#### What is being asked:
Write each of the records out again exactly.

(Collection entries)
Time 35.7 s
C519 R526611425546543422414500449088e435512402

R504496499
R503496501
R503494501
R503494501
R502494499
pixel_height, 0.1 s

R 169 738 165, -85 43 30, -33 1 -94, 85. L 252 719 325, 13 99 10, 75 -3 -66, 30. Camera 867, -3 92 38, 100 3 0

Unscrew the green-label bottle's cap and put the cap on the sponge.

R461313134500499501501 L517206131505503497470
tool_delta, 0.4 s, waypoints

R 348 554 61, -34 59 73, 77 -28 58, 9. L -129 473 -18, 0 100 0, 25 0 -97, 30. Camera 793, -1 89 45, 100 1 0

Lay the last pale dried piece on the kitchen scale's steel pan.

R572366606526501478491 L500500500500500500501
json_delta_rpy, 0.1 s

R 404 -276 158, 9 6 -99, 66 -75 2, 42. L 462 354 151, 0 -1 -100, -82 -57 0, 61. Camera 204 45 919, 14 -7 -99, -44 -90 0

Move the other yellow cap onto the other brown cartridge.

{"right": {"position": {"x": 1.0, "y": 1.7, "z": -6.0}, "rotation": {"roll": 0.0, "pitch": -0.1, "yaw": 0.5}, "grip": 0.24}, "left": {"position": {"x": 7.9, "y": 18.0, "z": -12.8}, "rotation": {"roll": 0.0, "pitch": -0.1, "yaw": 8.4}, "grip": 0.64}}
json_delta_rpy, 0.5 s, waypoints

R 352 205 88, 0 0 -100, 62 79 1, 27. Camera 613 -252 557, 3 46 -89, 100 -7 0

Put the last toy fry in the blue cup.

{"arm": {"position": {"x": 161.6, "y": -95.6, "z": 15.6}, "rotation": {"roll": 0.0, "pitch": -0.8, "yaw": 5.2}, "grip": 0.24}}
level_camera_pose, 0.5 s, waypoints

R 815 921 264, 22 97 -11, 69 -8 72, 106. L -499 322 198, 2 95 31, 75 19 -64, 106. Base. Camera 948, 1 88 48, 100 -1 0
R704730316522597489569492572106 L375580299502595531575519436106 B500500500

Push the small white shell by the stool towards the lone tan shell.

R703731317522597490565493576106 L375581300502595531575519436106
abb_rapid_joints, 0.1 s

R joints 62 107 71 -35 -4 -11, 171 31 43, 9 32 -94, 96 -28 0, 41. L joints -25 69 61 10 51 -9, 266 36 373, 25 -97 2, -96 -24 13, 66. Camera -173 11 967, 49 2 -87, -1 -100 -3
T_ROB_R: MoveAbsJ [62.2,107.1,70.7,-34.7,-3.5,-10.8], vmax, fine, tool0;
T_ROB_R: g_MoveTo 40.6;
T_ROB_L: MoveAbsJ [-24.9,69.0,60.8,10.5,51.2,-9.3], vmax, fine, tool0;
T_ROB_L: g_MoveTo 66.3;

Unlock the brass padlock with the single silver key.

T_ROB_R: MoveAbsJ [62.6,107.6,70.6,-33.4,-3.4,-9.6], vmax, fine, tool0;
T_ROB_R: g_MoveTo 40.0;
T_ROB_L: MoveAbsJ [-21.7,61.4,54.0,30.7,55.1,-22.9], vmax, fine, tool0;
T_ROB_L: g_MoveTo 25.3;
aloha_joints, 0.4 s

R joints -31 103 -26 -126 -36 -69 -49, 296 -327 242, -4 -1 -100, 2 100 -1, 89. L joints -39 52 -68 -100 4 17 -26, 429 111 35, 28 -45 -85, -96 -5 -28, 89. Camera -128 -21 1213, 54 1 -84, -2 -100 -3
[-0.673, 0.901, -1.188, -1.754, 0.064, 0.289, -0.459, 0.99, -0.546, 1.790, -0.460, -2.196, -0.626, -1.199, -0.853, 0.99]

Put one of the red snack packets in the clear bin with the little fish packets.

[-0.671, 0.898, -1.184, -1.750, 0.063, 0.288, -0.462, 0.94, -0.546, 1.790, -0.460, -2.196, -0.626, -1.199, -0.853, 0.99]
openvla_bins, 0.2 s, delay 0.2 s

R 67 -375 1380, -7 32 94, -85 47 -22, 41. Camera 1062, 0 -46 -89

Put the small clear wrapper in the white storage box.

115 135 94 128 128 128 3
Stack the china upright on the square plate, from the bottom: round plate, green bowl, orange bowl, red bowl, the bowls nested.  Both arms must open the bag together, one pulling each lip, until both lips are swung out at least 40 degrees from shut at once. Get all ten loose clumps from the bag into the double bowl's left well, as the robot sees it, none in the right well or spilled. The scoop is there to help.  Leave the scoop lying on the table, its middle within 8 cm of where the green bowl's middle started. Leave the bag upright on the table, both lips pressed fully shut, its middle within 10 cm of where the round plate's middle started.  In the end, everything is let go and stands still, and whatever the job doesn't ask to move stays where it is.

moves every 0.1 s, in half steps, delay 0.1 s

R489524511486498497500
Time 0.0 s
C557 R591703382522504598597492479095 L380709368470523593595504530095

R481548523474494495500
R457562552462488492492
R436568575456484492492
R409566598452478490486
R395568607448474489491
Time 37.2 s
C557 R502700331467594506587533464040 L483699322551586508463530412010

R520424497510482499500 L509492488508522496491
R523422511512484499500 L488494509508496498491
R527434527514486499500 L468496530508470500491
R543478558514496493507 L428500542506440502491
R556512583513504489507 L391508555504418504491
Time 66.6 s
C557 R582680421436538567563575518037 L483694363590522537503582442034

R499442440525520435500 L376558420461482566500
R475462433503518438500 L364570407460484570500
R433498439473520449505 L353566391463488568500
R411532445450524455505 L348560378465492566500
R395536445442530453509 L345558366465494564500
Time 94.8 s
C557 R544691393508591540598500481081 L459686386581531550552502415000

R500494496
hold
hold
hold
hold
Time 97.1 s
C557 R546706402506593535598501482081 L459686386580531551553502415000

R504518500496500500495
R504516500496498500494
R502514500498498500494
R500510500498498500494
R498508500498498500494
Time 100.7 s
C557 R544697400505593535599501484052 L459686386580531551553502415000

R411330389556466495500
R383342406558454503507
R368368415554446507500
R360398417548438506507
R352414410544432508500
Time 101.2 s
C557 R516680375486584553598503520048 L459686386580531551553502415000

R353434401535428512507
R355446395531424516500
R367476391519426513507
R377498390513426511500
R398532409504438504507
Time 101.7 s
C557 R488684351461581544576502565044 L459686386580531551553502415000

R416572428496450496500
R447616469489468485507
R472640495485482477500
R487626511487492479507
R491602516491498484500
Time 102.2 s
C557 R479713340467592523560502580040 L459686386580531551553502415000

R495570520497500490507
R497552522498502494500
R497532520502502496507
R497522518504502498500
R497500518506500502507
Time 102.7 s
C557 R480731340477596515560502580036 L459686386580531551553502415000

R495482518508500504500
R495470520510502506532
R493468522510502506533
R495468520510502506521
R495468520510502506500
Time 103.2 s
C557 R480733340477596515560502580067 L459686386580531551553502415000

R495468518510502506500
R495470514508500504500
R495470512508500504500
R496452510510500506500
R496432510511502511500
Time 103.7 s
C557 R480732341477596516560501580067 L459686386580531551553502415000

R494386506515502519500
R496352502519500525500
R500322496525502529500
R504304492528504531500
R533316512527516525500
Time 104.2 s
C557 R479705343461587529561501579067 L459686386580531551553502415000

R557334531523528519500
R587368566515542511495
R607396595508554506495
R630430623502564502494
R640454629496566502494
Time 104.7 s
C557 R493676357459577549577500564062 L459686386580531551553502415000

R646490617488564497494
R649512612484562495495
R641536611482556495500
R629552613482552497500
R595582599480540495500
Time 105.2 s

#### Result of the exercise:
Time 35.7 s
C519 R526611425546543422414500449088e435512402

R504496499
R503496501
R503494501
R503494501
R502494499
pixel_height, 0.1 s

R 169 738 165, -85 43 30, -33 1 -94, 85. L 252 719 325, 13 99 10, 75 -3 -66, 30. Camera 867, -3 92 38, 100 3 0

Unscrew the green-label bottle's cap and put the cap on the sponge.

R461313134500499501501 L517206131505503497470
tool_delta, 0.4 s, waypoints

R 348 554 61, -34 59 73, 77 -28 58, 9. L -129 473 -18, 0 100 0, 25 0 -97, 30. Camera 793, -1 89 45, 100 1 0

Lay the last pale dried piece on the kitchen scale's steel pan.

R572366606526501478491 L500500500500500500501
json_delta_rpy, 0.1 s

R 404 -276 158, 9 6 -99, 66 -75 2, 42. L 462 354 151, 0 -1 -100, -82 -57 0, 61. Camera 204 45 919, 14 -7 -99, -44 -90 0

Move the other yellow cap onto the other brown cartridge.

{"right": {"position": {"x": 1.0, "y": 1.7, "z": -6.0}, "rotation": {"roll": 0.0, "pitch": -0.1, "yaw": 0.5}, "grip": 0.24}, "left": {"position": {"x": 7.9, "y": 18.0, "z": -12.8}, "rotation": {"roll": 0.0, "pitch": -0.1, "yaw": 8.4}, "grip": 0.64}}
json_delta_rpy, 0.5 s, waypoints

R 352 205 88, 0 0 -100, 62 79 1, 27. Camera 613 -252 557, 3 46 -89, 100 -7 0

Put the last toy fry in the blue cup.

{"arm": {"position": {"x": 161.6, "y": -95.6, "z": 15.6}, "rotation": {"roll": 0.0, "pitch": -0.8, "yaw": 5.2}, "grip": 0.24}}
level_camera_pose, 0.5 s, waypoints

R 815 921 264, 22 97 -11, 69 -8 72, 106. L -499 322 198, 2 95 31, 75 19 -64, 106. Base. Camera 948, 1 88 48, 100 -1 0
R704730316522597489569492572106 L375580299502595531575519436106 B500500500

Push the small white shell by the stool towards the lone tan shell.

R703731317522597490565493576106 L375581300502595531575519436106
abb_rapid_joints, 0.1 s

R joints 62 107 71 -35 -4 -11, 171 31 43, 9 32 -94, 96 -28 0, 41. L joints -25 69 61 10 51 -9, 266 36 373, 25 -97 2, -96 -24 13, 66. Camera -173 11 967, 49 2 -87, -1 -100 -3
T_ROB_R: MoveAbsJ [62.2,107.1,70.7,-34.7,-3.5,-10.8], vmax, fine, tool0;
T_ROB_R: g_MoveTo 40.6;
T_ROB_L: MoveAbsJ [-24.9,69.0,60.8,10.5,51.2,-9.3], vmax, fine, tool0;
T_ROB_L: g_MoveTo 66.3;

Unlock the brass padlock with the single silver key.

T_ROB_R: MoveAbsJ [62.6,107.6,70.6,-33.4,-3.4,-9.6], vmax, fine, tool0;
T_ROB_R: g_MoveTo 40.0;
T_ROB_L: MoveAbsJ [-21.7,61.4,54.0,30.7,55.1,-22.9], vmax, fine, tool0;
T_ROB_L: g_MoveTo 25.3;
aloha_joints, 0.4 s

R joints -31 103 -26 -126 -36 -69 -49, 296 -327 242, -4 -1 -100, 2 100 -1, 89. L joints -39 52 -68 -100 4 17 -26, 429 111 35, 28 -45 -85, -96 -5 -28, 89. Camera -128 -21 1213, 54 1 -84, -2 -100 -3
[-0.673, 0.901, -1.188, -1.754, 0.064, 0.289, -0.459, 0.99, -0.546, 1.790, -0.460, -2.196, -0.626, -1.199, -0.853, 0.99]

Put one of the red snack packets in the clear bin with the little fish packets.

[-0.671, 0.898, -1.184, -1.750, 0.063, 0.288, -0.462, 0.94, -0.546, 1.790, -0.460, -2.196, -0.626, -1.199, -0.853, 0.99]
openvla_bins, 0.2 s, delay 0.2 s

R 67 -375 1380, -7 32 94, -85 47 -22, 41. Camera 1062, 0 -46 -89

Put the small clear wrapper in the white storage box.

115 135 94 128 128 128 3
Stack the china upright on the square plate, from the bottom: round plate, green bowl, orange bowl, red bowl, the bowls nested.  Both arms must open the bag together, one pulling each lip, until both lips are swung out at least 40 degrees from shut at once. Get all ten loose clumps from the bag into the double bowl's left well, as the robot sees it, none in the right well or spilled. The scoop is there to help.  Leave the scoop lying on the table, its middle within 8 cm of where the green bowl's middle started. Leave the bag upright on the table, both lips pressed fully shut, its middle within 10 cm of where the round plate's middle started.  In the end, everything is let go and stands still, and whatever the job doesn't ask to move stays where it is.

moves every 0.1 s, in half steps, delay 0.1 s

R489524511486498497500
Time 0.0 s
C557 R591703382522504598597492479095 L380709368470523593595504530095

R481548523474494495500
R457562552462488492492
R436568575456484492492
R409566598452478490486
R395568607448474489491
Time 37.2 s
C557 R502700331467594506587533464040 L483699322551586508463530412010

R520424497510482499500 L509492488508522496491
R523422511512484499500 L488494509508496498491
R527434527514486499500 L468496530508470500491
R543478558514496493507 L428500542506440502491
R556512583513504489507 L391508555504418504491
Time 66.6 s
C557 R582680421436538567563575518037 L483694363590522537503582442034

R499442440525520435500 L376558420461482566500
R475462433503518438500 L364570407460484570500
R433498439473520449505 L353566391463488568500
R411532445450524455505 L348560378465492566500
R395536445442530453509 L345558366465494564500
Time 94.8 s
C557 R544691393508591540598500481081 L459686386581531550552502415000

R500494496
hold
hold
hold
hold
Time 97.1 s
C557 R546706402506593535598501482081 L459686386580531551553502415000

R504518500496500500495
R504516500496498500494
R502514500498498500494
R500510500498498500494
R498508500498498500494
Time 100.7 s
C557 R544697400505593535599501484052 L459686386580531551553502415000

R411330389556466495500
R383342406558454503507
R368368415554446507500
R360398417548438506507
R352414410544432508500
Time 101.2 s
C557 R516680375486584553598503520048 L459686386580531551553502415000

R353434401535428512507
R355446395531424516500
R367476391519426513507
R377498390513426511500
R398532409504438504507
Time 101.7 s
C557 R488684351461581544576502565044 L459686386580531551553502415000

R416572428496450496500
R447616469489468485507
R472640495485482477500
R487626511487492479507
R491602516491498484500
Time 102.2 s
C557 R479713340467592523560502580040 L459686386580531551553502415000

R495570520497500490507
R497552522498502494500
R497532520502502496507
R497522518504502498500
R497500518506500502507
Time 102.7 s
C557 R480731340477596515560502580036 L459686386580531551553502415000

R495482518508500504500
R495470520510502506532
R493468522510502506533
R495468520510502506521
R495468520510502506500
Time 103.2 s
C557 R480733340477596515560502580067 L459686386580531551553502415000

R495468518510502506500
R495470514508500504500
R495470512508500504500
R496452510510500506500
R496432510511502511500
Time 103.7 s
C557 R480732341477596516560501580067 L459686386580531551553502415000

R494386506515502519500
R496352502519500525500
R500322496525502529500
R504304492528504531500
R533316512527516525500
Time 104.2 s
C557 R479705343461587529561501579067 L459686386580531551553502415000

R557334531523528519500
R587368566515542511495
R607396595508554506495
R630430623502564502494
R640454629496566502494
Time 104.7 s
C557 R493676357459577549577500564062 L459686386580531551553502415000

R646490617488564497494
R649512612484562495495
R641536611482556495500
R629552613482552497500
R595582599480540495500
Time 105.2 s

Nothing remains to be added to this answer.